Let’s Celebrate!

Religion

Laughter. Food. Fellowship. Music, dancing, clapping. Shouting! Rejoicing and Celebrating. These are all things that God loves. Sounds like a party.
The Scriptures are full of stories about celebrations and special occasions. These special times are meant to be remembered. Often specific days are set apart. Work stops. Friends and family gather from far away places. Memories are created. Plans are made to repeat the celebration the next year. The day is marked on the calendar. It’s a date everyone looks toward with anticipation.

When God delivered Israel from Egypt, He wanted them to remember it for all of history. It was such a significant event in the national life that God told Moses: This month shall be unto you the beginning of months: it shall be the first month of the year to you. Exodus 12:2

Deliverance was promised. Freedom was assured. Time started over. Israel’s life was just beginning. After an elaborate time of preparation, a special meal and ceremony, the exodus began. And then they threw a party. (Exodus 15)

One year later – to the day – God gave another demonstration of His presence to His people.

That first year in the wilderness was trying. There was the brush with the army from Egypt and the miracle of passing through the Red Sea. There was hunger and thirst, and seeing God’s provision for each.
There was the golden calf while Moses was with God on the mountain, and the new law, the ten commandments.

But on the first day of the first month of the second year, Moses erected the tabernacle.

And it came to pass in the first month in the second year, on the first day of the month, that the tabernacle was reared up. Exodus 40:17

This tabernacle was a visible reminder that God was always with His people. It, and the temple that came later in Israel’s history, became the center of the spiritual life of God’s people. A place of offerings, celebrations, gathering. A place of rejoicing, singing, worship.

God wants His people to anticipate, then remember, historic days in their spiritual journey.

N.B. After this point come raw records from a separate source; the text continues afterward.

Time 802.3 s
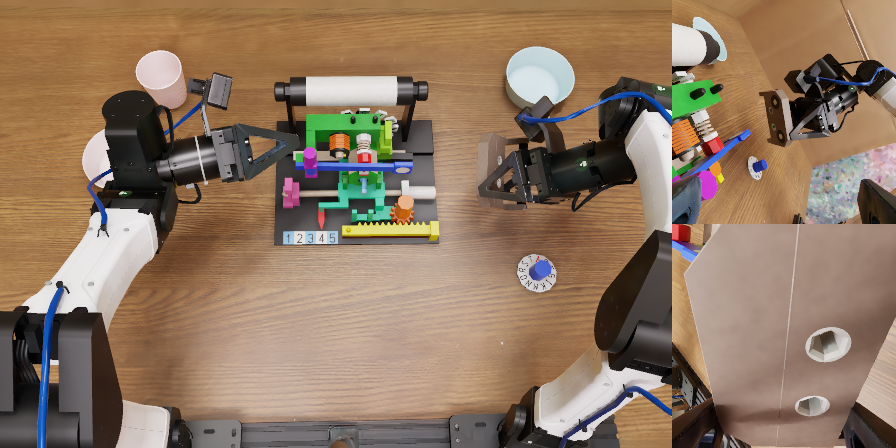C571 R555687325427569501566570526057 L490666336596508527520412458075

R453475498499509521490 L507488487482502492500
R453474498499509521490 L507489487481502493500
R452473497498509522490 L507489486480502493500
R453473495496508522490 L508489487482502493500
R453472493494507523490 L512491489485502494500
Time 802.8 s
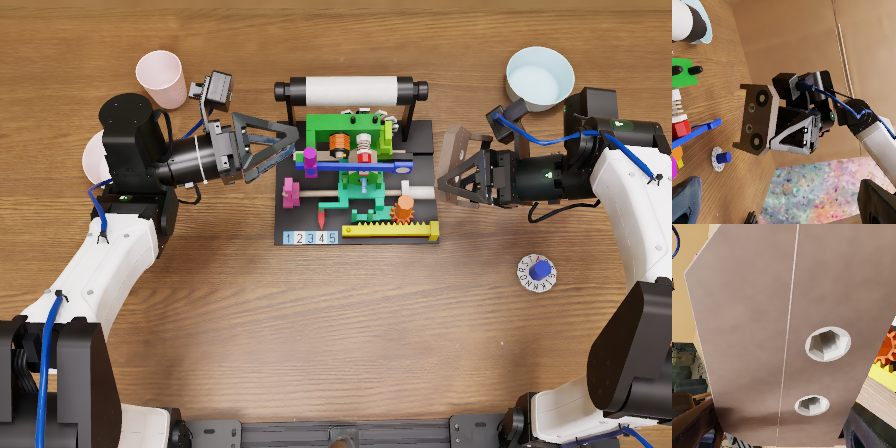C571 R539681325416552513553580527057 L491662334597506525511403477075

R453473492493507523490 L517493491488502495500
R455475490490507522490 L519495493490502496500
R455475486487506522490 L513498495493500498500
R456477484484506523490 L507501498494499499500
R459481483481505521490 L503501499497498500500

It is not insignificant that, in God’s creative work at the beginning of the world as we know it, He made the light on the first day.

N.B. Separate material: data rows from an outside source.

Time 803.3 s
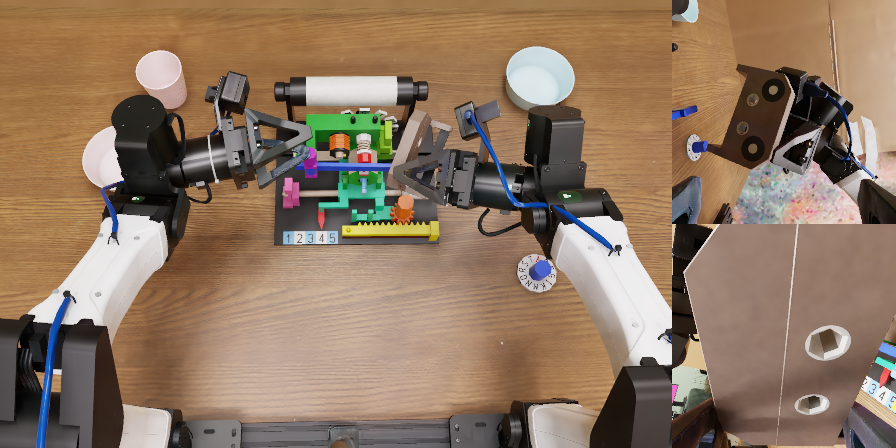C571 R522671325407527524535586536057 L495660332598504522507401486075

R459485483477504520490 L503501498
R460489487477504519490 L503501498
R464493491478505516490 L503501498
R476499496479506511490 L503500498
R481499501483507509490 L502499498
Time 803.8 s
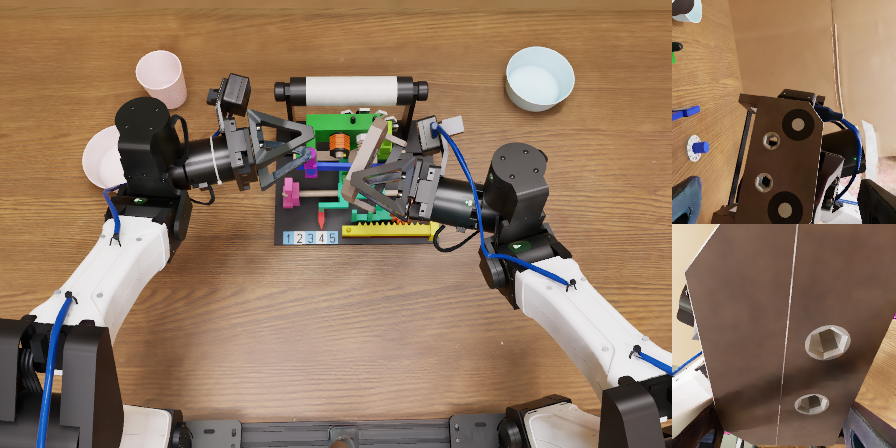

And God called the light Day, and the darkness he called Night. And the evening and the morning were the first day. And God called the light Day, and the darkness he called Night. And the evening and the morning were the first day. “ Genesis 1:5

Some time later, we — God’s creations and His delight — had so corrupted everything He made good, God chose to start fresh with one good family. A flood wiped everything away except what God specially preserved, and He started again. On a special day.

And it came to pass in the six hundredth and first year, in the first month, the first day of the month, the waters were dried up from off the earth: and Noah removed the covering of the ark, and looked, and, behold, the face of the ground was dry. Genesis 8:13

These events were each on the 1st day of the 1st month. New beginnings. New creations. New opportunities. At the beginning of a new year.

There are many other events recorded on specific days throughout the Scriptures. And, of course, celebrations need not be restricted to once a year. Jesus appeared to his disciples after his crucifixion on the first day of the week, then again the first day of the following week. And Christians continue this tradition – gathering in His name to celebrate His and our new life – each week.

If you are a follower of Jesus Christ, I invite you to gather with a group of His followers this week, on the first day of the first month of a brand new year, to celebrate. And if you are not a follower of Jesus Christ, I invite you to seriously consider His claims and how – if His claims are true – you should live your life. It may be time for a next start.

This Sunday, the first day of the first month of a brand new year could mark the beginning of a brand new life for you. And that would be cause for serious and repeated celebration.